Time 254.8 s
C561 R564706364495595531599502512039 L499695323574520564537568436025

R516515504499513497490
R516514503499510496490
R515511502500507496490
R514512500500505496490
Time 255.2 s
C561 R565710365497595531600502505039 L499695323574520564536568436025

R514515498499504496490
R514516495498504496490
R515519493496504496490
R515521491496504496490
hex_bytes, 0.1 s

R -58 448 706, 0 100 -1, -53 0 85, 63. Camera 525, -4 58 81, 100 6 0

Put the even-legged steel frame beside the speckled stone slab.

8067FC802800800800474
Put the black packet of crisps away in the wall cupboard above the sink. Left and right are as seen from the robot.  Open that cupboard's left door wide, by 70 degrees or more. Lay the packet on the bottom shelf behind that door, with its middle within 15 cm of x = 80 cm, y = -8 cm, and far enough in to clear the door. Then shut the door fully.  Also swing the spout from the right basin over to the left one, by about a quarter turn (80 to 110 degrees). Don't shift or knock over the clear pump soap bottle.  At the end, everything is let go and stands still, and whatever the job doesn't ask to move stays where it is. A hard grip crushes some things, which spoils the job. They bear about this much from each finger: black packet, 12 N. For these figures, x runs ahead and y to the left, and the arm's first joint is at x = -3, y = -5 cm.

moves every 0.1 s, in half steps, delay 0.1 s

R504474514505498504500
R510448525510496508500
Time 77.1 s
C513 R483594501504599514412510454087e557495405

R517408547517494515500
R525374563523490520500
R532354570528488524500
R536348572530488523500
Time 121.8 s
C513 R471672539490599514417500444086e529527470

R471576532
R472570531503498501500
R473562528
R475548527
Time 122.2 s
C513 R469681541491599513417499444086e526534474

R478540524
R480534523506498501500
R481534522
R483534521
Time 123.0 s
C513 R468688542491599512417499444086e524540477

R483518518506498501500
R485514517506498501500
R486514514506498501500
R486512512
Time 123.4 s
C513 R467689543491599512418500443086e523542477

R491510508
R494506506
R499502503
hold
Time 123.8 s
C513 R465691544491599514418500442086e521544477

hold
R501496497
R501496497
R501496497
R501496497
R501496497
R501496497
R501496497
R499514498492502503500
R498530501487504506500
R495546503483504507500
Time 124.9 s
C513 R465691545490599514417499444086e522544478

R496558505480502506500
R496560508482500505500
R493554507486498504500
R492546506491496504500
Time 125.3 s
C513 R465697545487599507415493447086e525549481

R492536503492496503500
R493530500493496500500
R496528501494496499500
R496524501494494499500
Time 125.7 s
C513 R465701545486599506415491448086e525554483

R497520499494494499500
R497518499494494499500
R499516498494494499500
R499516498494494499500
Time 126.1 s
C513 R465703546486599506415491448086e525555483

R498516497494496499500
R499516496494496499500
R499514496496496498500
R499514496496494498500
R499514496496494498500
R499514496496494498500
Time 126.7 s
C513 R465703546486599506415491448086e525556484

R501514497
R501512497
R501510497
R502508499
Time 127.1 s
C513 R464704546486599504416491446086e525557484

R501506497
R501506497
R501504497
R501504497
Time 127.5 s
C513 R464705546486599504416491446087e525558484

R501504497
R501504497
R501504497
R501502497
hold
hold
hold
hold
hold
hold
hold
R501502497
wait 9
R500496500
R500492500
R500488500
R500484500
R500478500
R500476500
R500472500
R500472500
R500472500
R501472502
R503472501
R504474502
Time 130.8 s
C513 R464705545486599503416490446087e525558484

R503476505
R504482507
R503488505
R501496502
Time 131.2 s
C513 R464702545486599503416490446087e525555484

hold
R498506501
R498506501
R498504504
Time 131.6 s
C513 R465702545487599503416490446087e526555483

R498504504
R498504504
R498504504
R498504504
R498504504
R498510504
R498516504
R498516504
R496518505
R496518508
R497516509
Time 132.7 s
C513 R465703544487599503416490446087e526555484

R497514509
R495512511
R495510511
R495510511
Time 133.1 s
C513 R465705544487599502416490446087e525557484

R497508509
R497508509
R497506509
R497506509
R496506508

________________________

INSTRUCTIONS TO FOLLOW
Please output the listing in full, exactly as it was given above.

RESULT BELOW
Time 254.8 s
C561 R564706364495595531599502512039 L499695323574520564537568436025

R516515504499513497490
R516514503499510496490
R515511502500507496490
R514512500500505496490
Time 255.2 s
C561 R565710365497595531600502505039 L499695323574520564536568436025

R514515498499504496490
R514516495498504496490
R515519493496504496490
R515521491496504496490
hex_bytes, 0.1 s

R -58 448 706, 0 100 -1, -53 0 85, 63. Camera 525, -4 58 81, 100 6 0

Put the even-legged steel frame beside the speckled stone slab.

8067FC802800800800474
Put the black packet of crisps away in the wall cupboard above the sink. Left and right are as seen from the robot.  Open that cupboard's left door wide, by 70 degrees or more. Lay the packet on the bottom shelf behind that door, with its middle within 15 cm of x = 80 cm, y = -8 cm, and far enough in to clear the door. Then shut the door fully.  Also swing the spout from the right basin over to the left one, by about a quarter turn (80 to 110 degrees). Don't shift or knock over the clear pump soap bottle.  At the end, everything is let go and stands still, and whatever the job doesn't ask to move stays where it is. A hard grip crushes some things, which spoils the job. They bear about this much from each finger: black packet, 12 N. For these figures, x runs ahead and y to the left, and the arm's first joint is at x = -3, y = -5 cm.

moves every 0.1 s, in half steps, delay 0.1 s

R504474514505498504500
R510448525510496508500
Time 77.1 s
C513 R483594501504599514412510454087e557495405

R517408547517494515500
R525374563523490520500
R532354570528488524500
R536348572530488523500
Time 121.8 s
C513 R471672539490599514417500444086e529527470

R471576532
R472570531503498501500
R473562528
R475548527
Time 122.2 s
C513 R469681541491599513417499444086e526534474

R478540524
R480534523506498501500
R481534522
R483534521
Time 123.0 s
C513 R468688542491599512417499444086e524540477

R483518518506498501500
R485514517506498501500
R486514514506498501500
R486512512
Time 123.4 s
C513 R467689543491599512418500443086e523542477

R491510508
R494506506
R499502503
hold
Time 123.8 s
C513 R465691544491599514418500442086e521544477

hold
R501496497
R501496497
R501496497
R501496497
R501496497
R501496497
R501496497
R499514498492502503500
R498530501487504506500
R495546503483504507500
Time 124.9 s
C513 R465691545490599514417499444086e522544478

R496558505480502506500
R496560508482500505500
R493554507486498504500
R492546506491496504500
Time 125.3 s
C513 R465697545487599507415493447086e525549481

R492536503492496503500
R493530500493496500500
R496528501494496499500
R496524501494494499500
Time 125.7 s
C513 R465701545486599506415491448086e525554483

R497520499494494499500
R497518499494494499500
R499516498494494499500
R499516498494494499500
Time 126.1 s
C513 R465703546486599506415491448086e525555483

R498516497494496499500
R499516496494496499500
R499514496496496498500
R499514496496494498500
R499514496496494498500
R499514496496494498500
Time 126.7 s
C513 R465703546486599506415491448086e525556484

R501514497
R501512497
R501510497
R502508499
Time 127.1 s
C513 R464704546486599504416491446086e525557484

R501506497
R501506497
R501504497
R501504497
Time 127.5 s
C513 R464705546486599504416491446087e525558484

R501504497
R501504497
R501504497
R501502497
hold
hold
hold
hold
hold
hold
hold
R501502497
wait 9
R500496500
R500492500
R500488500
R500484500
R500478500
R500476500
R500472500
R500472500
R500472500
R501472502
R503472501
R504474502
Time 130.8 s
C513 R464705545486599503416490446087e525558484

R503476505
R504482507
R503488505
R501496502
Time 131.2 s
C513 R464702545486599503416490446087e525555484

hold
R498506501
R498506501
R498504504
Time 131.6 s
C513 R465702545487599503416490446087e526555483

R498504504
R498504504
R498504504
R498504504
R498504504
R498510504
R498516504
R498516504
R496518505
R496518508
R497516509
Time 132.7 s
C513 R465703544487599503416490446087e526555484

R497514509
R495512511
R495510511
R495510511
Time 133.1 s
C513 R465705544487599502416490446087e525557484

R497508509
R497508509
R497506509
R497506509
R496506508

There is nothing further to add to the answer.